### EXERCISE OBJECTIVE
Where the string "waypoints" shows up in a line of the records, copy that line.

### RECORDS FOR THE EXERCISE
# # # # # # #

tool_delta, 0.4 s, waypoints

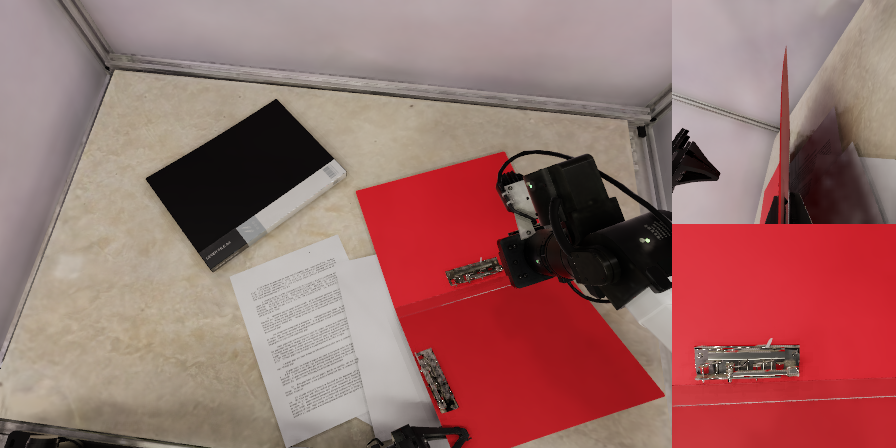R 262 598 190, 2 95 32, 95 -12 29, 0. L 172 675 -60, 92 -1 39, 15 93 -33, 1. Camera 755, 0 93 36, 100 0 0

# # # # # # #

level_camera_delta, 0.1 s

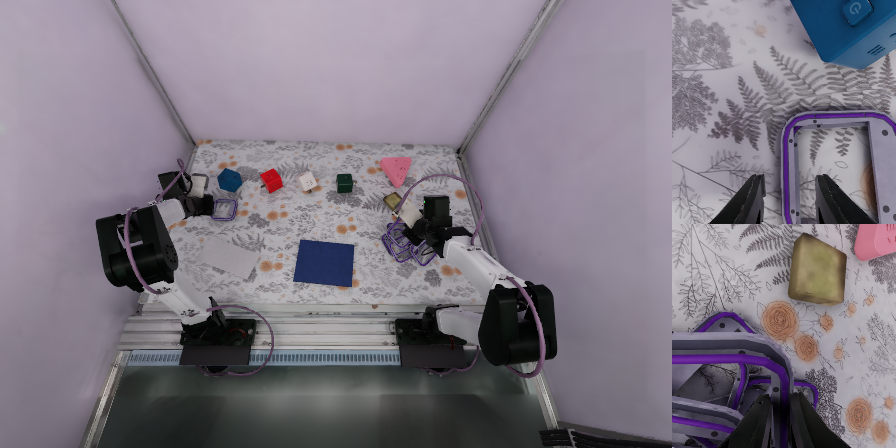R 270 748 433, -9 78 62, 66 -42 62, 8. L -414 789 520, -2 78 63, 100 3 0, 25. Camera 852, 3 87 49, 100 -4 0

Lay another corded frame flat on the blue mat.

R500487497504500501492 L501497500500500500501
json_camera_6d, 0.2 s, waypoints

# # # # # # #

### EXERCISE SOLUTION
tool_delta, 0.4 s, waypoints
json_camera_6d, 0.2 s, waypoints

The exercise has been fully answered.